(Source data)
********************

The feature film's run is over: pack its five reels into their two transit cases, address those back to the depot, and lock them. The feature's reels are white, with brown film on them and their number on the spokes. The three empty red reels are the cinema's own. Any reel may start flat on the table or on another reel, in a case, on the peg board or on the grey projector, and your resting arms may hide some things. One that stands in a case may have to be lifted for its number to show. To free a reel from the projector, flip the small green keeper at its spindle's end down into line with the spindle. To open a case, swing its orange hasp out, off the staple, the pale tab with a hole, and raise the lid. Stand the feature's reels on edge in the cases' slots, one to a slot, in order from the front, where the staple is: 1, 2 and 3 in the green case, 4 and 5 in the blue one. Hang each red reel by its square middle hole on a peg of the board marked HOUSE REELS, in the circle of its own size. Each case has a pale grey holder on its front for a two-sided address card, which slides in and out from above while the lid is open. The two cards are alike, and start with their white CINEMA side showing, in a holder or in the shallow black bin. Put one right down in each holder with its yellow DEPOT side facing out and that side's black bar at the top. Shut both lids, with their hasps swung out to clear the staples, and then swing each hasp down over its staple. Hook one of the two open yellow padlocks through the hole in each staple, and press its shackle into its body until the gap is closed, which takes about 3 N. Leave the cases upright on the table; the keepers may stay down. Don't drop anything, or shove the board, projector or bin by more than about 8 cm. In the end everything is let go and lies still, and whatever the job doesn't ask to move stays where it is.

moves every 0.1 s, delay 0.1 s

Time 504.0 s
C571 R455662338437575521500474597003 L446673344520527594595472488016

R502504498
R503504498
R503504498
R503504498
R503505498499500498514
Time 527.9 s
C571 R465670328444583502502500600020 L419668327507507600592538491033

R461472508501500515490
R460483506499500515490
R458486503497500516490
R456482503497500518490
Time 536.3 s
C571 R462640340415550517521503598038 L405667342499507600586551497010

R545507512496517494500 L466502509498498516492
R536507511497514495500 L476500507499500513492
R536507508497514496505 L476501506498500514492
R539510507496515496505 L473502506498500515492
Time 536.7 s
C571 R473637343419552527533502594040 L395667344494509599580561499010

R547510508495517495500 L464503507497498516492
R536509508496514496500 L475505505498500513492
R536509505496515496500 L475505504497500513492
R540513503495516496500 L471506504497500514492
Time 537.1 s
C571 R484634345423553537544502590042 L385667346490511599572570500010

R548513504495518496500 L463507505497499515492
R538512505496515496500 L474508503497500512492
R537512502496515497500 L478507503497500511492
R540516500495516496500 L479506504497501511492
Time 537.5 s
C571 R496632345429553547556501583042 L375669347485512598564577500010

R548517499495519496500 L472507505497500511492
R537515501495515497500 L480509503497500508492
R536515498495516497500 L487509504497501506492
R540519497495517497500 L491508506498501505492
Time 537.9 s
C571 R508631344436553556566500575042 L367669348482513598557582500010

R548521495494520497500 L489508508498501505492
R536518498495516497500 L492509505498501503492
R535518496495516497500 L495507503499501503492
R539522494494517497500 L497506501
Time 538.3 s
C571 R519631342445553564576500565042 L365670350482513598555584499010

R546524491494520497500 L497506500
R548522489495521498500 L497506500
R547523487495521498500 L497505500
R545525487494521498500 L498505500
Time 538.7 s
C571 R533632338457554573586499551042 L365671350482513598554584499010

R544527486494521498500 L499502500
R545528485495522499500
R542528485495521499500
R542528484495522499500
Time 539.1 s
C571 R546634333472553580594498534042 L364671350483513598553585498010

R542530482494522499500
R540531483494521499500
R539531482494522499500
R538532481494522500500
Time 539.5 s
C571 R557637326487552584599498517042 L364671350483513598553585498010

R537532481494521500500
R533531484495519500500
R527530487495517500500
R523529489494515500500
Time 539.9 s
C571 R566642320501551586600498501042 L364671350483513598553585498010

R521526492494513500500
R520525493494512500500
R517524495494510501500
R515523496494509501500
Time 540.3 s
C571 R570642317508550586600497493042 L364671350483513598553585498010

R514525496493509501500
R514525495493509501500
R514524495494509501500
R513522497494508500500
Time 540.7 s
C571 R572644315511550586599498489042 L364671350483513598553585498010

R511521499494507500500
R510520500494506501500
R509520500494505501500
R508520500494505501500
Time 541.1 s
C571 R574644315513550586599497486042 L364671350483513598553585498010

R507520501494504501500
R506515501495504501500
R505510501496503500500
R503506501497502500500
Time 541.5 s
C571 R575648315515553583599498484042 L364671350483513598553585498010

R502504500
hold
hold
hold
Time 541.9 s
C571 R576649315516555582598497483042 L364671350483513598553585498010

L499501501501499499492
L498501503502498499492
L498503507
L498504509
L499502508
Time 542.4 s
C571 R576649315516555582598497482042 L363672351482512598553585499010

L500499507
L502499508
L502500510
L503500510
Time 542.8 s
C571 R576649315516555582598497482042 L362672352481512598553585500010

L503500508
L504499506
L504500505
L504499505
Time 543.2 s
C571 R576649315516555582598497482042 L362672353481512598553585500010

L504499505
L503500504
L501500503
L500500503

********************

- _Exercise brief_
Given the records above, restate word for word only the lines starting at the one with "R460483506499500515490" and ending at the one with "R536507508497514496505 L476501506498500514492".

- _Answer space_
R460483506499500515490
R458486503497500516490
R456482503497500518490
Time 536.3 s
C571 R462640340415550517521503598038 L405667342499507600586551497010

R545507512496517494500 L466502509498498516492
R536507511497514495500 L476500507499500513492
R536507508497514496505 L476501506498500514492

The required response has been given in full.